His strongest bonds with leading members of the Labour Party were formed in resistance to Chamberlain's foreign policy, however — the policy of appeasement. Thus in 1938, when Quintin Hogg was contesting the Oxford City by-election as a champion of Chamberlain and Munich, Macmillan went down to support his opponent, A.D. Lindsay, Master of Balliol, who belonged to the Labour Party but was standing as a representative of the Popular Front. (Another
Lindsay supporter was the young Edward Heath, then an undergraduate at Balliol:) The Lindsay slogan was 'A vote for Hogg is a vote for Hitler'. Hitler won the day. All through this period, up to the final doom-laden months before the outbreak of war, Macmillan remained in touch with prominent members of the Labour Opposition. Dalton was his principal confidant, the Etonian go-between, the main link with Attlee, the leader, and with Herbert Morrison and Stafford Cripps. Macmillan spoke frequently to Dalton, who duly reported to his Labour colleagues. But the larger transactions that both had in mind did not occur. Nor did the larger meetings meetings between Churchill, Eden, Macmillan and perhaps Duff Cooper on the one side, Attlee, Morrison, Cripps and Dalton on the other. Although projected (and Attlee was keen), they never took place for lack of agreement as to tactics and procedure among the 'Churchill' Tories. Duff Cooper would not attend without Eden, and Eden refused to go. Churchill was willing enough; but without some of the other Tories the Labour leadership thought it best to call a halt to the attempt.

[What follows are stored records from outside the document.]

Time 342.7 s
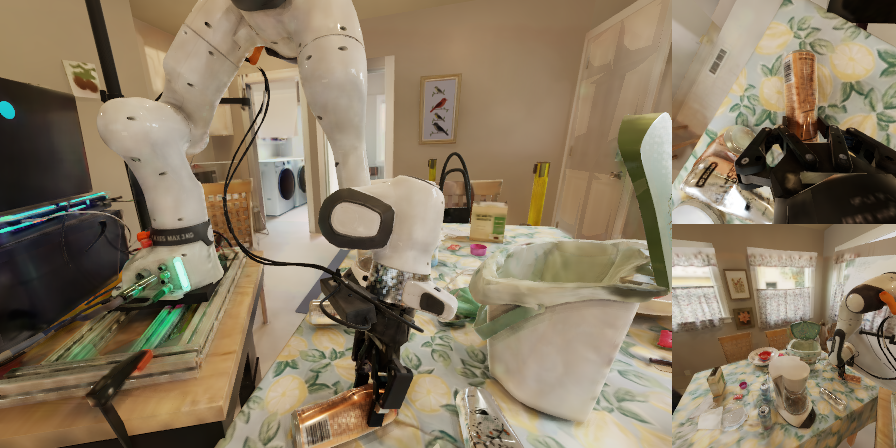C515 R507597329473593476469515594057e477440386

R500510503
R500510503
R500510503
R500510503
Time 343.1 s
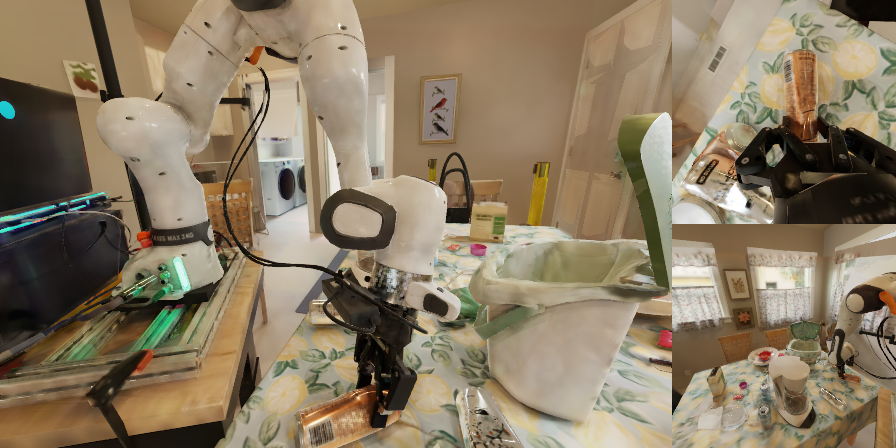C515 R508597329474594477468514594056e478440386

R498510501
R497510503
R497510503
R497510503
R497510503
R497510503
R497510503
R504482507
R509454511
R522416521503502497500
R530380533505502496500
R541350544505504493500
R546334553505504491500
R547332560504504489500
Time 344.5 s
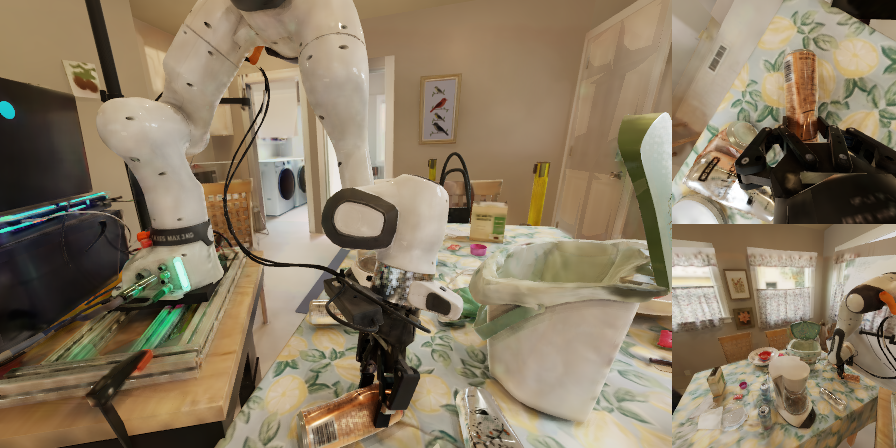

In essence, both sides were contemplating the formation of a National Government (the sort of combination that Macmillan was again advocating, although in different circumstances, as recently as the autumn before last) if Chamberlain could be brought down. Towards this end, Cripps for one (as he told Dalton) was prepared `to put socialism aside for the present'. 'He thought', as Dalton recorded in his memoirs, that 'we could agree on a programme to preserve our democratic liberties, to rebuild collective security, and for national control of our economic life.'
Macmillan's aim, as expressed by Dalton and conveyed to Attlee, was to secure 'an influential breakaway from the Conservative Party and a union of Labour and Liberals with Tory dissentients to form a new National Government'. To Dalton, as late as October 1938, this seemed 'still very remote'. The prospect evaporated. Attlee nevertheless believed (or persuaded himself in retrospect?) that Macmillan was moving towards membership of the Labour Party. According to James Margach's account of a conversation in 1951, Attlee said: 'Approaches and talks were going on. I was in at some. I knew what was going on. I approved.'
Yes, 'talks were going on', and Attlee was 'in at some'. But their purpose was coalition (which might conceivably have been attained had the Tory dissidents been more firmly united) —not Macmillan's admission to the Labour Party. He was ready to cooperate with Labour. War or no war, he was not ready to be converted to Labour. Attlee's was, I think, an 'idealised' conclusion in that, recognising in Macmillan certain moral qualities similar to his own, he expected Macmillan to do what he had done many years earlier. Mr Macmillan would not disagree with this interpretation.